Lecture on Evaluation 9/19/2008
Professor Futrelle, CCIS, Northeastern University - Fall 2008
This is one of a series of occasional notes on my lectures.
Evaluation
Since evaluation is an important part of all your work in this course, I've gone through and picked out a number of brief items in your
textbook that give insights into the evaluation process.
- Pg. 37, an assignment similar to yours
- Pg. 39, some of the cited references might be in our Snell Library. If you really want a book for your project that is not
in our library, you can obtain it in two ways: If it is a nearby
library you should be able to get a Consortium Card from our library
which allows you to check out books from BU, MIT, etc. If that
doesn't work, our interlibrary loan can get you virtually any book at
all, as long as it's in *some* library in the country.
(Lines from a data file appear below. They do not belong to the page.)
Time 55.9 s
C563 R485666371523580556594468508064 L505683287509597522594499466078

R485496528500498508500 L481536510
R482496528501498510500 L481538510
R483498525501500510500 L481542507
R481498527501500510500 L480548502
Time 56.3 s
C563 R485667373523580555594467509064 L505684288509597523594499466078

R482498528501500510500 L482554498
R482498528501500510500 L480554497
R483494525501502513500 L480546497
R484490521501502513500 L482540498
It can take
a while, so you have to ask early. Many journal articles are available in Snell in electronic form, for downloading.
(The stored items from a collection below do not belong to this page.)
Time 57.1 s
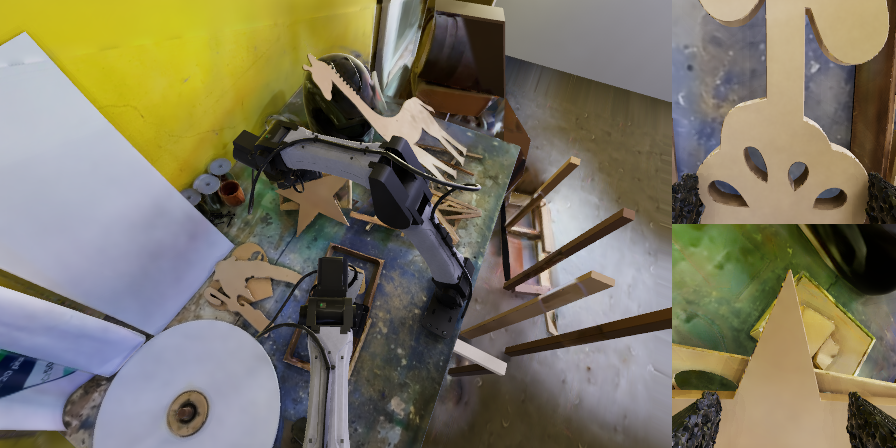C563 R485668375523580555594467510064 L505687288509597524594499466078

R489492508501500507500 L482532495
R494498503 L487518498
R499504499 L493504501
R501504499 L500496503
- Pg. 54 discusses metaphors, which are often a part of various artifacts that you might be evaluating.
- Pgs. 61-62, discusses the confusing uses of the Trash icon.
- Pg. 94, a useful list of processes involved in cognition.
- Pg. 96, both views would be helped by alternating colors as on
page 100, and as I've done in our
class schedule.
- Pg. 115, Microsoft Windows in police cars to handle emergency situations? Didn't work for one city.
- Pg. 116, cognitive frameworks are listed, with details on following pages.
- When people interact with artifacts, e.g., an auto dashboard or a web page, the act. The elements of a theory of action are listed.
- Chapter 4 might have ideas that will help your evaluations; but there's no need to read it in detail yet.
- Pg. 426, evaluation is about how artifacts work for users. Users are discussed briefly in the list on pg. 426.
- Pgs. 443-444 has a good list of evaluation components for a specific example, a travel organizer.
- Pg. 475, confusion about requirements can lead to products that evaluate poorly.
- Pg. 481, try to think about or work with users who are not you. This can give you useful insights.
- Pgs. 505 and 509, be sure that you understand the differences between scenarios and personas.
- All of Chapter 12 is devoted to evaluation.
- Pg. 616, finding 57 usability problems in the final test/evaluation of a system shows how difficult these things can be.
- Pg. 646, the components of testing are all about evaluation.